The hardest cases are long-running agents, controllers, and automation pipelines that cannot tolerate frequent credential churn. In those environments, revocation should still be tied to intent change, not just time. If the service account’s purpose changes from read-only telemetry to deployment control, the old token should be revoked and replaced rather than extended. If there is suspected exposure through logs, tickets, or code commits, revocation should happen first and investigation should follow. NHIMG research on exposed tokens shows why this matters: credential leakage is often discovered in collaboration tools and repositories, not just in the cluster itself, and the Salesloft OAuth token breach is a reminder that valid tokens are frequently the real blast radius. For a broader treatment of recurring failure patterns, see Top 10 NHI Issues and the OWASP Non-Human Identity Top 10. The practical limit appears when revocation is separated from ownership, because no one can prove the token is still needed.
Standards & Framework Alignment
This section maps relevant standards and security frameworks to the operational risks and controls described in this guidance.
OWASP Non-Human Identity Top 10 address the attack and risk surface, while NIST CSF 2.0 and NIST AI RMF set the governance and control requirements practitioners need to meet.

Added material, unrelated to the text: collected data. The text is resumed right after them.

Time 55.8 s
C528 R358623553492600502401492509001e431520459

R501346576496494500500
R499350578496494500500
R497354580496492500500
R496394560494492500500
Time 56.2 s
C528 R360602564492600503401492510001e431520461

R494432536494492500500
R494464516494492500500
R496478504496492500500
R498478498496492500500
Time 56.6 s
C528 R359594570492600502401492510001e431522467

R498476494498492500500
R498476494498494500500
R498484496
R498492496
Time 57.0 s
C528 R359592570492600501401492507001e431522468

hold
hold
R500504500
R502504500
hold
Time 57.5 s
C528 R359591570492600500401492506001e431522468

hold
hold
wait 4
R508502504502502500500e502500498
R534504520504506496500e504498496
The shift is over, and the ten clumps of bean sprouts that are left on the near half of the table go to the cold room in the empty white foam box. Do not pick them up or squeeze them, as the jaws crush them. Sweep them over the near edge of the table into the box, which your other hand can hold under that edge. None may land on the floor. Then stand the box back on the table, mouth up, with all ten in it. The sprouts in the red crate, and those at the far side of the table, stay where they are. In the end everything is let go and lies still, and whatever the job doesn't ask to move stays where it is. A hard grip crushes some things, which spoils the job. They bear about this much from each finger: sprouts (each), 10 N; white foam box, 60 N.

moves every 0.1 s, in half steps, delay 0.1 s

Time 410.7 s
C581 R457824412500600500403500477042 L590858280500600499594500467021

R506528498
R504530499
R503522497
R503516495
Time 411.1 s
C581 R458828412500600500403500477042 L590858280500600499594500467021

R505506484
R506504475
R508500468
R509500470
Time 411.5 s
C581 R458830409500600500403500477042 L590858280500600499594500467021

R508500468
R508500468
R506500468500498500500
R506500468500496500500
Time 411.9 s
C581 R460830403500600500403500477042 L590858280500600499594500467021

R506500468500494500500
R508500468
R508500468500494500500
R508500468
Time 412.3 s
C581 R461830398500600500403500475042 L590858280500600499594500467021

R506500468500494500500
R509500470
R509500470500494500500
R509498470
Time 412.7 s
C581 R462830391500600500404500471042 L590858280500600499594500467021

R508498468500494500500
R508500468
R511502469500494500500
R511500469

| Framework | Control / Reference | Relevance |
|---|---|---|
| OWASP Non-Human Identity Top 10 | NHI-03 | Token revocation and rotation are core NHI lifecycle controls. |
| NIST CSF 2.0 | PR.AC-4 | Least-privilege access depends on timely removal of stale credentials. |
| NIST AI RMF | GOVERN | Lifecycle accountability for autonomous workloads requires governance and ownership. |
Assign clear owners for workload identities and require documented revocation criteria before issuance.